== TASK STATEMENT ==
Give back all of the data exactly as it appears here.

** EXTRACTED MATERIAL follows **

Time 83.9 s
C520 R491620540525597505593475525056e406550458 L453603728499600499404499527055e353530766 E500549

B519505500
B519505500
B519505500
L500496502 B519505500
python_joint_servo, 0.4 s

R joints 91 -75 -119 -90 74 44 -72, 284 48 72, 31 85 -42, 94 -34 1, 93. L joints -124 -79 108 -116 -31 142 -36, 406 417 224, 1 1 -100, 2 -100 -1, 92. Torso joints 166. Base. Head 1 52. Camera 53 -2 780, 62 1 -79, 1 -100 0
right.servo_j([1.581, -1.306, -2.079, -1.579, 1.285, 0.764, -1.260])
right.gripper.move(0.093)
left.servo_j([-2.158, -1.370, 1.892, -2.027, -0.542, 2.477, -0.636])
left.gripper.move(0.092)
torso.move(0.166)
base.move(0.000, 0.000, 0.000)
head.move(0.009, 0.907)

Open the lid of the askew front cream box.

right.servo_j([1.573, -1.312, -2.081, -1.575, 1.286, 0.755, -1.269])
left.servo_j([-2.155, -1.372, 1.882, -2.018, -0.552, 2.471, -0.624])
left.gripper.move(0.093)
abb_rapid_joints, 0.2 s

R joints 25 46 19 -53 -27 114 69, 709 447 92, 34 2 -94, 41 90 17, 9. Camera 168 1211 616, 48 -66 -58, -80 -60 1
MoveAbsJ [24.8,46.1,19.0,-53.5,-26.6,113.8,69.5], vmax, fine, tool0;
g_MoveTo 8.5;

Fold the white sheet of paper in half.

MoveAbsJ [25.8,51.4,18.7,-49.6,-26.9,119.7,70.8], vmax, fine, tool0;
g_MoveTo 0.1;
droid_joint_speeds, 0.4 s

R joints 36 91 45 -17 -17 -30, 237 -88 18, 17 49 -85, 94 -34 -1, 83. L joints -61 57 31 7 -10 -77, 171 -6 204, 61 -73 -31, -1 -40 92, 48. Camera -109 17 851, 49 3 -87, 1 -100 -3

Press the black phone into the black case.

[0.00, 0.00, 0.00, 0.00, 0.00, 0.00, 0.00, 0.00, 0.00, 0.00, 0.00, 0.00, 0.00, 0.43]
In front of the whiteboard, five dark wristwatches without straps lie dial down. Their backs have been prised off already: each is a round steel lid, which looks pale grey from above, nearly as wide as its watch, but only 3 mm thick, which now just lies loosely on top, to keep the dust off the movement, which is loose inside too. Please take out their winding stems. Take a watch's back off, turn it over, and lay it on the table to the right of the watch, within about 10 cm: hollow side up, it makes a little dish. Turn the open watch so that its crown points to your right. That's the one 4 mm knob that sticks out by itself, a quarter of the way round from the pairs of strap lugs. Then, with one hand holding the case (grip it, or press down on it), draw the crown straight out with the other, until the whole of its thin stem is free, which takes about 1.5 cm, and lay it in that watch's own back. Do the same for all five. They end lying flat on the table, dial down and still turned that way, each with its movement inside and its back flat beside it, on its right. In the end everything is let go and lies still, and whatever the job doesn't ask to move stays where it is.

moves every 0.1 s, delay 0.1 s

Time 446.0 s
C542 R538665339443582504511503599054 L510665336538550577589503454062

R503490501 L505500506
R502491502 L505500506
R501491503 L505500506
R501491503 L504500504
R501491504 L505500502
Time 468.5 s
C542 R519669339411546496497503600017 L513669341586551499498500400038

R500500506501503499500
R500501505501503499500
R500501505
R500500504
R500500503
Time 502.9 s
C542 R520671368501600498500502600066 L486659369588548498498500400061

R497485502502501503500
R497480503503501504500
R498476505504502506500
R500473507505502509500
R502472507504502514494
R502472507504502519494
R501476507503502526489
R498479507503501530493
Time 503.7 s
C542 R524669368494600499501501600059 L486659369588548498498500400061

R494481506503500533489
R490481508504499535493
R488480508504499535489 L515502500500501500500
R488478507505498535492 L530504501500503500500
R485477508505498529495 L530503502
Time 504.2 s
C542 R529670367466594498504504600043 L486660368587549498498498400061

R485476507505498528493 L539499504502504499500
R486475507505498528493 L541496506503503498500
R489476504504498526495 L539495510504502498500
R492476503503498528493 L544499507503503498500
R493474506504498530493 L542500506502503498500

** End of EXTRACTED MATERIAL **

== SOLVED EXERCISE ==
Time 83.9 s
C520 R491620540525597505593475525056e406550458 L453603728499600499404499527055e353530766 E500549

B519505500
B519505500
B519505500
L500496502 B519505500
python_joint_servo, 0.4 s

R joints 91 -75 -119 -90 74 44 -72, 284 48 72, 31 85 -42, 94 -34 1, 93. L joints -124 -79 108 -116 -31 142 -36, 406 417 224, 1 1 -100, 2 -100 -1, 92. Torso joints 166. Base. Head 1 52. Camera 53 -2 780, 62 1 -79, 1 -100 0
right.servo_j([1.581, -1.306, -2.079, -1.579, 1.285, 0.764, -1.260])
right.gripper.move(0.093)
left.servo_j([-2.158, -1.370, 1.892, -2.027, -0.542, 2.477, -0.636])
left.gripper.move(0.092)
torso.move(0.166)
base.move(0.000, 0.000, 0.000)
head.move(0.009, 0.907)

Open the lid of the askew front cream box.

right.servo_j([1.573, -1.312, -2.081, -1.575, 1.286, 0.755, -1.269])
left.servo_j([-2.155, -1.372, 1.882, -2.018, -0.552, 2.471, -0.624])
left.gripper.move(0.093)
abb_rapid_joints, 0.2 s

R joints 25 46 19 -53 -27 114 69, 709 447 92, 34 2 -94, 41 90 17, 9. Camera 168 1211 616, 48 -66 -58, -80 -60 1
MoveAbsJ [24.8,46.1,19.0,-53.5,-26.6,113.8,69.5], vmax, fine, tool0;
g_MoveTo 8.5;

Fold the white sheet of paper in half.

MoveAbsJ [25.8,51.4,18.7,-49.6,-26.9,119.7,70.8], vmax, fine, tool0;
g_MoveTo 0.1;
droid_joint_speeds, 0.4 s

R joints 36 91 45 -17 -17 -30, 237 -88 18, 17 49 -85, 94 -34 -1, 83. L joints -61 57 31 7 -10 -77, 171 -6 204, 61 -73 -31, -1 -40 92, 48. Camera -109 17 851, 49 3 -87, 1 -100 -3

Press the black phone into the black case.

[0.00, 0.00, 0.00, 0.00, 0.00, 0.00, 0.00, 0.00, 0.00, 0.00, 0.00, 0.00, 0.00, 0.43]
In front of the whiteboard, five dark wristwatches without straps lie dial down. Their backs have been prised off already: each is a round steel lid, which looks pale grey from above, nearly as wide as its watch, but only 3 mm thick, which now just lies loosely on top, to keep the dust off the movement, which is loose inside too. Please take out their winding stems. Take a watch's back off, turn it over, and lay it on the table to the right of the watch, within about 10 cm: hollow side up, it makes a little dish. Turn the open watch so that its crown points to your right. That's the one 4 mm knob that sticks out by itself, a quarter of the way round from the pairs of strap lugs. Then, with one hand holding the case (grip it, or press down on it), draw the crown straight out with the other, until the whole of its thin stem is free, which takes about 1.5 cm, and lay it in that watch's own back. Do the same for all five. They end lying flat on the table, dial down and still turned that way, each with its movement inside and its back flat beside it, on its right. In the end everything is let go and lies still, and whatever the job doesn't ask to move stays where it is.

moves every 0.1 s, delay 0.1 s

Time 446.0 s
C542 R538665339443582504511503599054 L510665336538550577589503454062

R503490501 L505500506
R502491502 L505500506
R501491503 L505500506
R501491503 L504500504
R501491504 L505500502
Time 468.5 s
C542 R519669339411546496497503600017 L513669341586551499498500400038

R500500506501503499500
R500501505501503499500
R500501505
R500500504
R500500503
Time 502.9 s
C542 R520671368501600498500502600066 L486659369588548498498500400061

R497485502502501503500
R497480503503501504500
R498476505504502506500
R500473507505502509500
R502472507504502514494
R502472507504502519494
R501476507503502526489
R498479507503501530493
Time 503.7 s
C542 R524669368494600499501501600059 L486659369588548498498500400061

R494481506503500533489
R490481508504499535493
R488480508504499535489 L515502500500501500500
R488478507505498535492 L530504501500503500500
R485477508505498529495 L530503502
Time 504.2 s
C542 R529670367466594498504504600043 L486660368587549498498498400061

R485476507505498528493 L539499504502504499500
R486475507505498528493 L541496506503503498500
R489476504504498526495 L539495510504502498500
R492476503503498528493 L544499507503503498500
R493474506504498530493 L542500506502503498500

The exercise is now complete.